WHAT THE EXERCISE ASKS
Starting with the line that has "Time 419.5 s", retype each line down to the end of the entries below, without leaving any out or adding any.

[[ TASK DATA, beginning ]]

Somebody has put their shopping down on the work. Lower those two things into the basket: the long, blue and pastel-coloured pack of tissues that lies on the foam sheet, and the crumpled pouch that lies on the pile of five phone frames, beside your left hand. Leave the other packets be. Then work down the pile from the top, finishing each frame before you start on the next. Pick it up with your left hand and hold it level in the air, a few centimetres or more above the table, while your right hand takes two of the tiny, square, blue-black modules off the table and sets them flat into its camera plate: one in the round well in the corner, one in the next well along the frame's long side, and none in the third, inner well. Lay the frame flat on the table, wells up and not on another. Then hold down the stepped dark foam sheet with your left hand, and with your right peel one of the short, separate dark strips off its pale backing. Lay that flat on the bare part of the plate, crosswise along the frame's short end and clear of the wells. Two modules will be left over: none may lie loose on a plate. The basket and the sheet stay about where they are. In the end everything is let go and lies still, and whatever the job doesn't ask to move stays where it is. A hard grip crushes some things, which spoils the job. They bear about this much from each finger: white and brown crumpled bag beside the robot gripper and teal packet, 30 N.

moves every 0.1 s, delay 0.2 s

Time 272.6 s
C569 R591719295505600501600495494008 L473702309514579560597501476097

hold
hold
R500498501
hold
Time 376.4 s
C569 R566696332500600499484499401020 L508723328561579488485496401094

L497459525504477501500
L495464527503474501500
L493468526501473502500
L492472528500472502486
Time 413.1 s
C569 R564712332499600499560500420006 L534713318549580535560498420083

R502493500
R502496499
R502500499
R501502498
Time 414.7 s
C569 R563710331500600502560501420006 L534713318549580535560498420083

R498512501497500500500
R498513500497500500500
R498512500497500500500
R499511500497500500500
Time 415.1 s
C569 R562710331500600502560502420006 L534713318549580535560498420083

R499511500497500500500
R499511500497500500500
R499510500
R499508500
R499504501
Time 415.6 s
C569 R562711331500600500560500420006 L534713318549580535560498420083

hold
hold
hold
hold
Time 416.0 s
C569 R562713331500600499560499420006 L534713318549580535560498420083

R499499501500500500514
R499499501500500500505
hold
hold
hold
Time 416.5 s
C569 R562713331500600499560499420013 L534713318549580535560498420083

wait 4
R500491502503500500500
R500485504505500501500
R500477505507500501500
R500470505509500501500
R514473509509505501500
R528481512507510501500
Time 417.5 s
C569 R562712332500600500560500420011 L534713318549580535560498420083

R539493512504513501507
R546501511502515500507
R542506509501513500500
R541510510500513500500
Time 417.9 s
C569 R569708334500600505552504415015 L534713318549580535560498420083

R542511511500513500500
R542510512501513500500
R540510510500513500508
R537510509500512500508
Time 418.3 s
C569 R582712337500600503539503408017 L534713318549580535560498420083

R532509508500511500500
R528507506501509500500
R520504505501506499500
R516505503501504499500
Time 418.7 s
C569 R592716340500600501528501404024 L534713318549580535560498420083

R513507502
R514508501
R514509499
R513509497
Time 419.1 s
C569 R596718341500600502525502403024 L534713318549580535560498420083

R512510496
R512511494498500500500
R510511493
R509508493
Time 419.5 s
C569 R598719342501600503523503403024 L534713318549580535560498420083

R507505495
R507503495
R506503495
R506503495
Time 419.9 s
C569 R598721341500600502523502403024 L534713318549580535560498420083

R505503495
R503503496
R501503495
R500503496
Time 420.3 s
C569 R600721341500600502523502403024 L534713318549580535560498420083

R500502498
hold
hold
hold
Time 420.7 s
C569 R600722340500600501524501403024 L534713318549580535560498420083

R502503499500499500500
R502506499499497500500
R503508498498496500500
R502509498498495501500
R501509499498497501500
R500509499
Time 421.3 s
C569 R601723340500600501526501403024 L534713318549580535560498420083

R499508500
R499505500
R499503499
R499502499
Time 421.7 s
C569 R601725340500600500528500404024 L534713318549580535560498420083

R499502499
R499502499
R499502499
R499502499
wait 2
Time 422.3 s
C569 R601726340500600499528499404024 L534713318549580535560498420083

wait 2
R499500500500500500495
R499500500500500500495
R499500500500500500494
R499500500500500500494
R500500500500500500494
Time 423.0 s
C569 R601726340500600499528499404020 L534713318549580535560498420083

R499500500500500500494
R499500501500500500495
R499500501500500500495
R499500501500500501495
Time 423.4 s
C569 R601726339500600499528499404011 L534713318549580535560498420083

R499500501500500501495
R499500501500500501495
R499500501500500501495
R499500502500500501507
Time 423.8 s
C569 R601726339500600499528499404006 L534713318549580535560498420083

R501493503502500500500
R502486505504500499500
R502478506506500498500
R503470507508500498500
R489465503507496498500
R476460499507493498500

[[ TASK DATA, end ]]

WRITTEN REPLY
Time 419.5 s
C569 R598719342501600503523503403024 L534713318549580535560498420083

R507505495
R507503495
R506503495
R506503495
Time 419.9 s
C569 R598721341500600502523502403024 L534713318549580535560498420083

R505503495
R503503496
R501503495
R500503496
Time 420.3 s
C569 R600721341500600502523502403024 L534713318549580535560498420083

R500502498
hold
hold
hold
Time 420.7 s
C569 R600722340500600501524501403024 L534713318549580535560498420083

R502503499500499500500
R502506499499497500500
R503508498498496500500
R502509498498495501500
R501509499498497501500
R500509499
Time 421.3 s
C569 R601723340500600501526501403024 L534713318549580535560498420083

R499508500
R499505500
R499503499
R499502499
Time 421.7 s
C569 R601725340500600500528500404024 L534713318549580535560498420083

R499502499
R499502499
R499502499
R499502499
wait 2
Time 422.3 s
C569 R601726340500600499528499404024 L534713318549580535560498420083

wait 2
R499500500500500500495
R499500500500500500495
R499500500500500500494
R499500500500500500494
R500500500500500500494
Time 423.0 s
C569 R601726340500600499528499404020 L534713318549580535560498420083

R499500500500500500494
R499500501500500500495
R499500501500500500495
R499500501500500501495
Time 423.4 s
C569 R601726339500600499528499404011 L534713318549580535560498420083

R499500501500500501495
R499500501500500501495
R499500501500500501495
R499500502500500501507
Time 423.8 s
C569 R601726339500600499528499404006 L534713318549580535560498420083

R501493503502500500500
R502486505504500499500
R502478506506500498500
R503470507508500498500
R489465503507496498500
R476460499507493498500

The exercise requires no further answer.